Written by attorney Michael Lee Claessens

Lawfully obtain a new California contractors license after yours has been revoked.

Revocation of your California contractor’s license is permanent, but that does not mean you cannot receive another. After the passage of time, you can reapply. How much time? Usually, from one to five years must pass from the date of revocation. The amount of time is dependent on the nature and seriousness of the underlying bases for your past license revocation. After that, to reapply, the Contractors State License Board (“Board") requires that you demonstrate: (1) trade competency, (2) atonement, (3) restitution to the state, and (4) financial solvency.

The first requirement, trade competency, is met simply by taking and passing the law and trades portion of the written examination for your specialty.

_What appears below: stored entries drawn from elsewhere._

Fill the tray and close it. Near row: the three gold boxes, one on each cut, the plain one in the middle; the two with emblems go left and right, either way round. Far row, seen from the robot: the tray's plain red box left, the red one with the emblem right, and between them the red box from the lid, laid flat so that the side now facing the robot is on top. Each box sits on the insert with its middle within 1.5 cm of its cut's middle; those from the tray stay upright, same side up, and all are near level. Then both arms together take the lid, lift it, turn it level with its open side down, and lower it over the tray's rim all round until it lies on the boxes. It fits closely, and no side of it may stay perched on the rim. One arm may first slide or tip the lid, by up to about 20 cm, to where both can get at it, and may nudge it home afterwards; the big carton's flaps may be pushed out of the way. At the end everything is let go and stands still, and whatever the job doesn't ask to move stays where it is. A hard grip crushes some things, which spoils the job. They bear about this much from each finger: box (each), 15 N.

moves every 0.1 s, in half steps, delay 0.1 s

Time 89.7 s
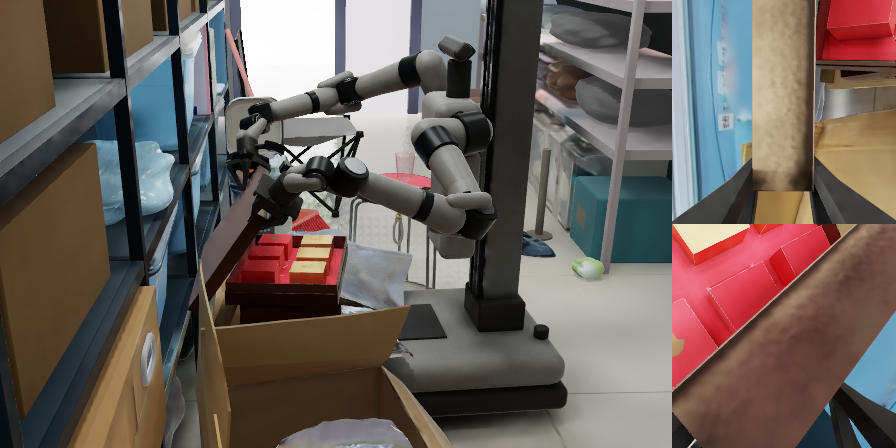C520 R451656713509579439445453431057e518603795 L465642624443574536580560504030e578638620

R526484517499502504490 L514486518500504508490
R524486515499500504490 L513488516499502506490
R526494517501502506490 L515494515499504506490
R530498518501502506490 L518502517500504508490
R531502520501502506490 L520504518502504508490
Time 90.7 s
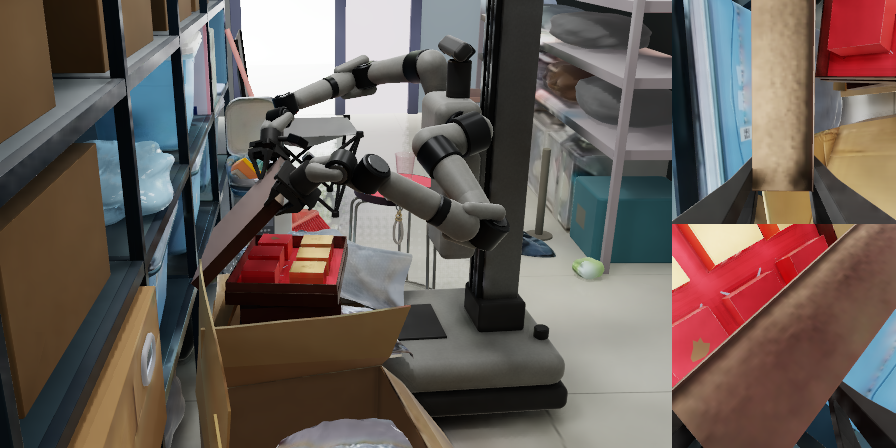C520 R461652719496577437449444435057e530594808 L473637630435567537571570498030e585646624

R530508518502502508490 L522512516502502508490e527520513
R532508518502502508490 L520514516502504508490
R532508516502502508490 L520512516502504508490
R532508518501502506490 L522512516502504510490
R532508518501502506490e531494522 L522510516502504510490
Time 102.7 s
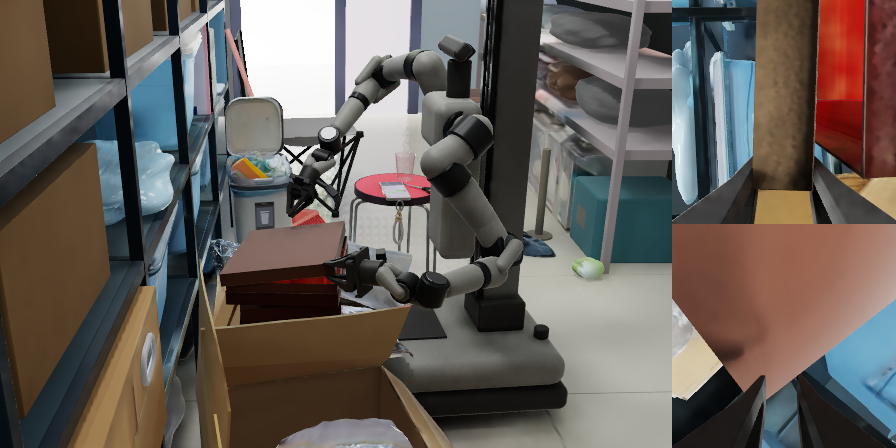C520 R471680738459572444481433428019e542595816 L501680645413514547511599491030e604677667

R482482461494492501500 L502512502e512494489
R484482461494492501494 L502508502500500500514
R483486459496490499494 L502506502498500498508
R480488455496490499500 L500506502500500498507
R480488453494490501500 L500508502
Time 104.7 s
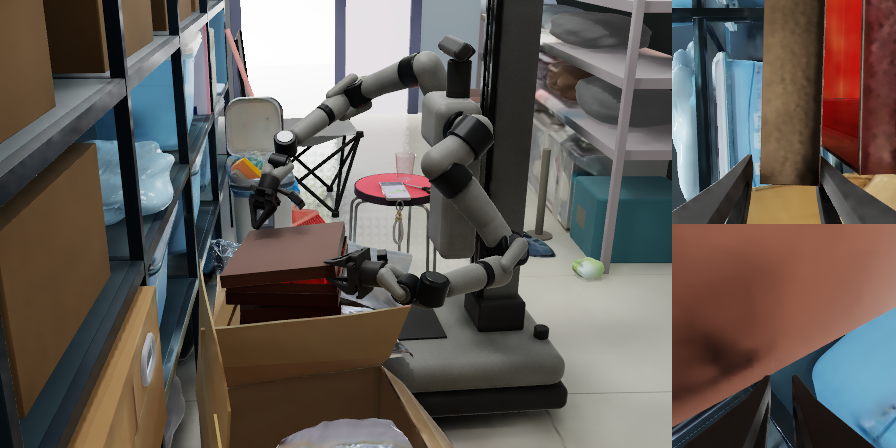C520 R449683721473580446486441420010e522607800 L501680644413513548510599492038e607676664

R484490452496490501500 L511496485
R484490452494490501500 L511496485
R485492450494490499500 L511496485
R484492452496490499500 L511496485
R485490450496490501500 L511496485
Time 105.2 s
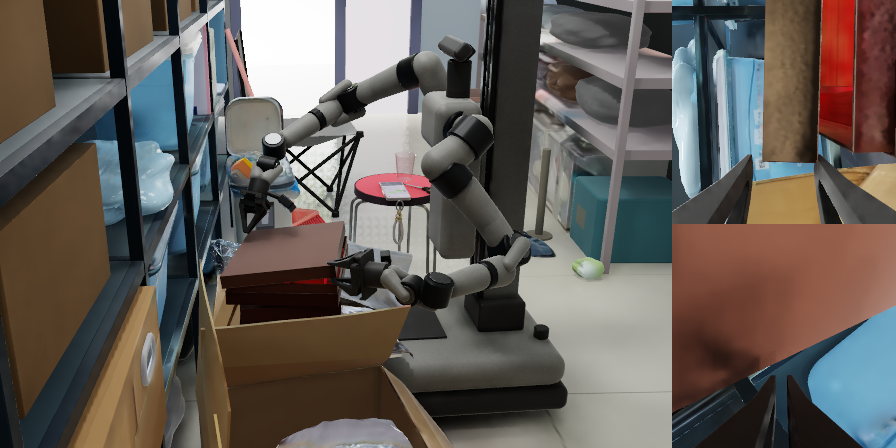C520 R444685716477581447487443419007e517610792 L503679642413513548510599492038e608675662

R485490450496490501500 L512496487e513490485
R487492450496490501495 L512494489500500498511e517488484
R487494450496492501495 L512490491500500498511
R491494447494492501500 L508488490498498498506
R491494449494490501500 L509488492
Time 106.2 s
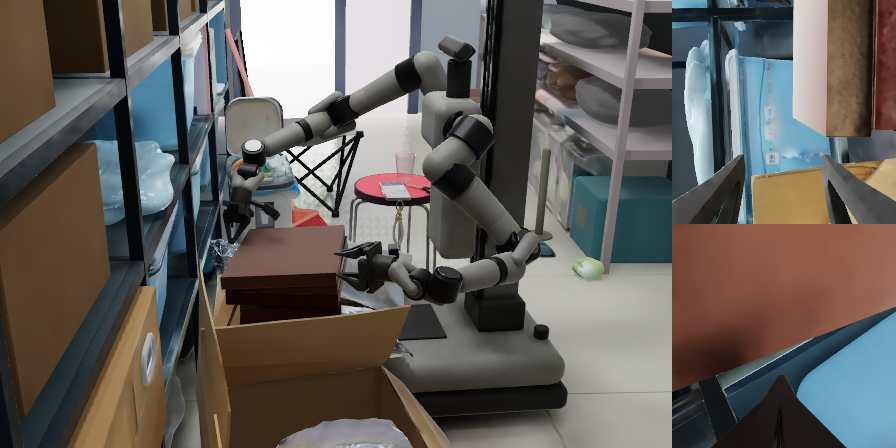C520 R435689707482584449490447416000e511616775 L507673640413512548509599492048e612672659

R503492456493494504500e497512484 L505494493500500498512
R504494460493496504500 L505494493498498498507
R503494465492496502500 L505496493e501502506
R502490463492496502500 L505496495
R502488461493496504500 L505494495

The second requirement, atonement, requires that you demonstrate that you have paid compensation to anyone you injured or whose property you damaged that was the basis for the revocation of your license. This means that, in addition to paying any court judgment against you, you must also compensate others you may have injured even if the person you injured did not sue you to recover the loss they incurred. The only exception is if the loss has been reduced to a debt that you later discharged in bankruptcy.

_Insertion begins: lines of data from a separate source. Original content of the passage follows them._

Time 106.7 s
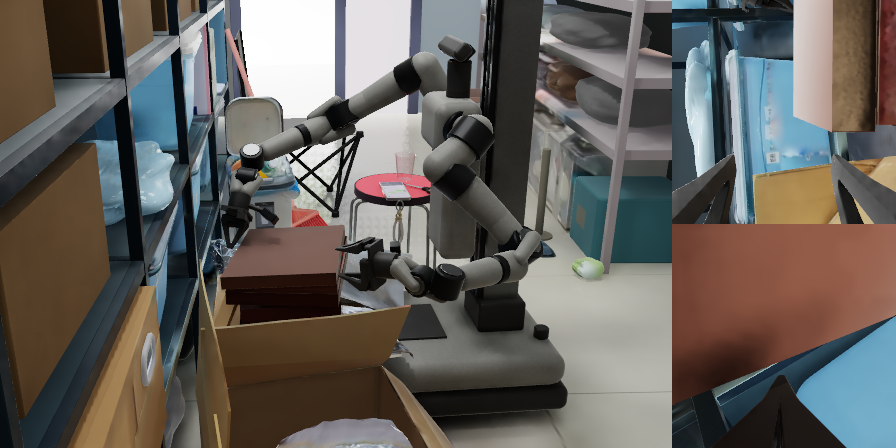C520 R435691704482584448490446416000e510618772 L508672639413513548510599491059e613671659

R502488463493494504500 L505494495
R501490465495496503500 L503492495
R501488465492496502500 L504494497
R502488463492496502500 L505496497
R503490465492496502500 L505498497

The third requirement, restitution to the State, is straightforward: You must pay any outstanding civil penalties and investigative costs incurred by the Board. There are no exceptions. Civil penalties are not dischargeable in bankruptcy. If you are behind in your family support payments, you must also resolve any outstanding family support issues.

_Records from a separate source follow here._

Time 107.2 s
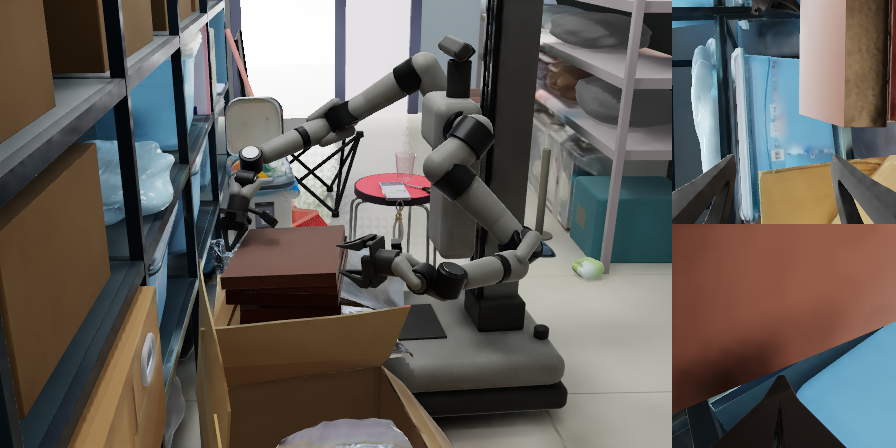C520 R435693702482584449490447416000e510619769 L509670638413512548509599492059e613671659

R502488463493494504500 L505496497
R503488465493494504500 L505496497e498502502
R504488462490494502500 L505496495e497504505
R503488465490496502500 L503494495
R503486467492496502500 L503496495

Fourth, you must demonstrate financial solvency. As the condition for any new license issued after a previous revocation, the Board requires that you obtain a disciplinary contractor's bond in the amount of not less than twice the amount or more than ten times the base bond amount of $7,500. The amount of the disciplinary bond is determined by the Board based upon the seriousness of the past violations leading to your previous license revocation. You will be required to maintain the bond on file with the Board for at least two years and the bond period runs only while your license is current, active, and in good standing.

These are daunting requirements to be sure, but competent counsel can assist you at every step to help you avoid mistakes that could cause your application to be rejected and to assist you in getting your carrier back on track.